A Fair Haven community healthcare center has won a key city approval needed to expand its parking lot — and, eventually, its Grand Avenue headquarters.
Local legislators took that rezoning vote Monday night during the latest regular bimonthly meeting of the full Board of Alders. The meeting took place in person in the Aldermanic Chamber on the second floor of City Hall.
The alders unanimously agreed to reclassify 81, 83, 85, and 87 Woolsey St. from a residential RM2 zone to a BA1 business zone.
This decision paves the way for Fair Haven Community Health Care to build out its Grand Avenue headquarters and extend its existing parking lot.
While the clinic has already received approvals to knock down the three Woolsey Street houses (one of which is currently being used as apartments) with a parking lot, under the previous zone, the clinic would not have been able to build parking spaces right up to the curb.
At a November Legislation Committee meeting, alders discussed the ramifications of transforming housing units into a parking lot. As Fair Haven Community Health Care CEO Suzanne Lagarde informed alders at that committee meeting, the clinic has sold a couple of buildings it owned on Grand Avenue to the city. The Livable City Initiative (LCI) plans to convert those now publicly owned properties into affordable housing. The committee alders ultimately decided that the health center’s expansion would fulfill a dire need in the city for affordable health care, even if it comes at the expense of the Woolsey Street houses.
Majority Leader and Westville/Amity Alder Richard Furlow spoke in favor of the proposed zone change on Monday, calling the parking lot a necessary intervention to “lessen congestion” in light of the clinic’s coming expansion.

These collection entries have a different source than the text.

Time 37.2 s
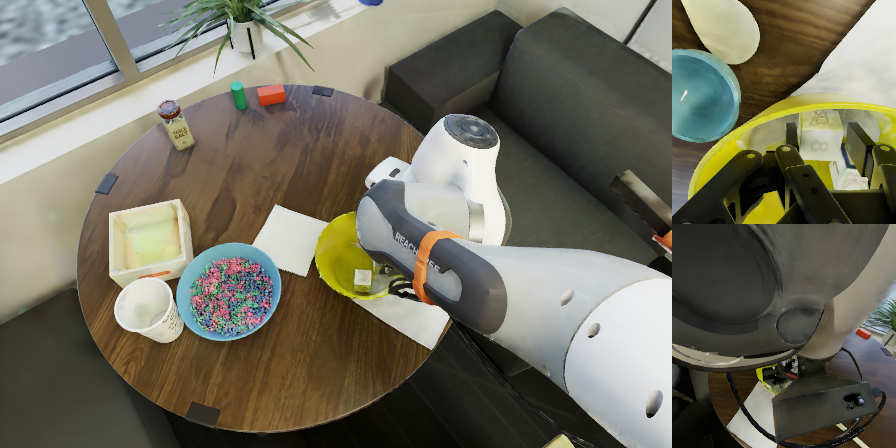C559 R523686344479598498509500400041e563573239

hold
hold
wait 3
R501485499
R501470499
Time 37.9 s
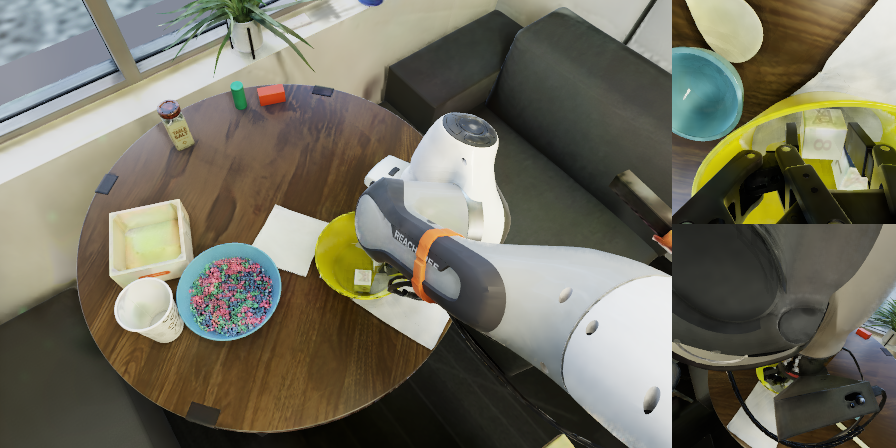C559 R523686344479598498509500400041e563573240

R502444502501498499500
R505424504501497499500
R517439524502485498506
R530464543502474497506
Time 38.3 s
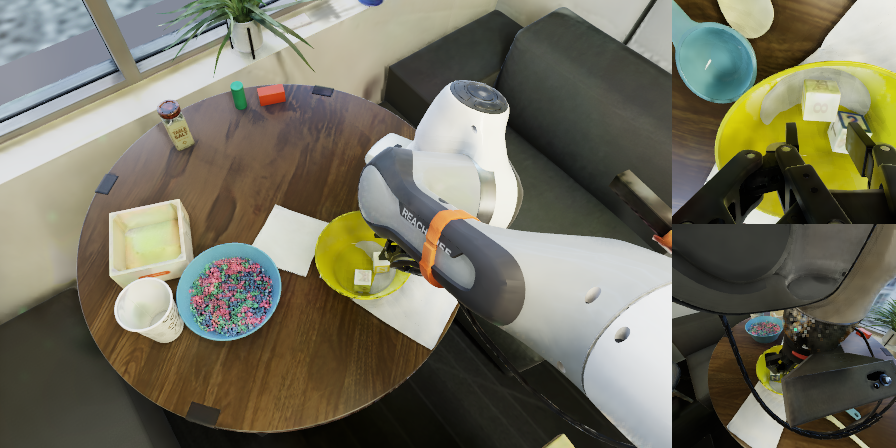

Fair Haven Alder Jose Crespo praised the clinic’s work in his neighborhood. “They have been very transparent,” he said, alluding to the public meetings that the clinic has held to convey information about its expansion plans. Crespo added that “the services they provide are exceptional.”
Wooster St. Zoning "Error" Fixed
Alders also unanimously voted on Monday night to rezone the commercial building at 175 Wooster St. from an RM2 residential zone to a BA “general business” zone. The lot, located at the end of the city’s most pizza-packed block, was formerly home to a liquor store (an anomaly given the residential zone.)
Since mid-2021, the Wooster Street building has been owned by Aleko, Gazmir, and Jeshar Zeneli, who operate Zeneli’s pizza restaurant down the street.
At November’s Legislation Committee meeting, a lawyer representing the Zeneli brothers, Raymond Lemley, told alders that the Zeneli brothers simply wanted to align the property’s zoning with the rest of the neighborhood’s, given that all of Wooster Street is zoned as BA except for their lot.
Lemley told alders that his clients do not have specific plans for the building, and on Monday, Jeshar Zeneli reiterated that his family is still deciding what to do with the property.
City Plan staff wrote in a report on the proposal that “the proposed amendment essentially resolves an ‘error’ in the zoning of the Wooster Square neighborhood.”